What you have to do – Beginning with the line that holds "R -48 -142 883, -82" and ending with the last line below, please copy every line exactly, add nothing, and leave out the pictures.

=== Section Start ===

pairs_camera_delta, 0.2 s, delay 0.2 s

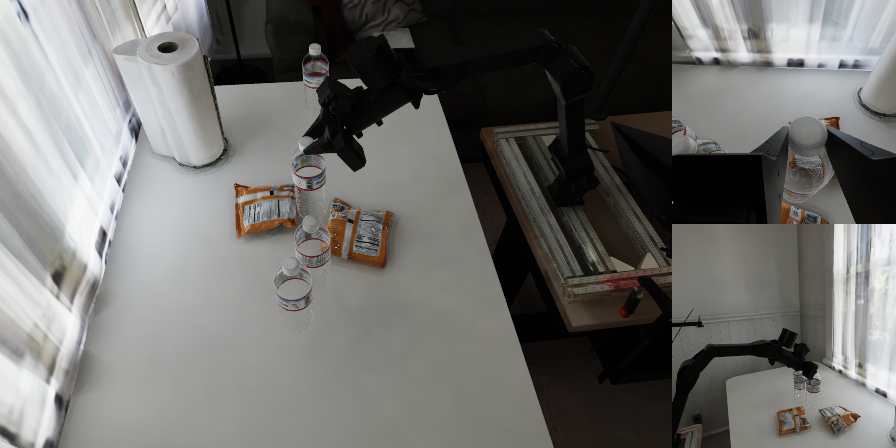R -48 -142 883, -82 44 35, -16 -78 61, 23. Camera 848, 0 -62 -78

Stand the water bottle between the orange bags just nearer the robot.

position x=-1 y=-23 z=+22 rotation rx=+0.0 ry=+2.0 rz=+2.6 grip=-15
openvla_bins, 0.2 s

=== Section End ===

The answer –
R -48 -142 883, -82 44 35, -16 -78 61, 23. Camera 848, 0 -62 -78

Stand the water bottle between the orange bags just nearer the robot.

position x=-1 y=-23 z=+22 rotation rx=+0.0 ry=+2.0 rz=+2.6 grip=-15
openvla_bins, 0.2 s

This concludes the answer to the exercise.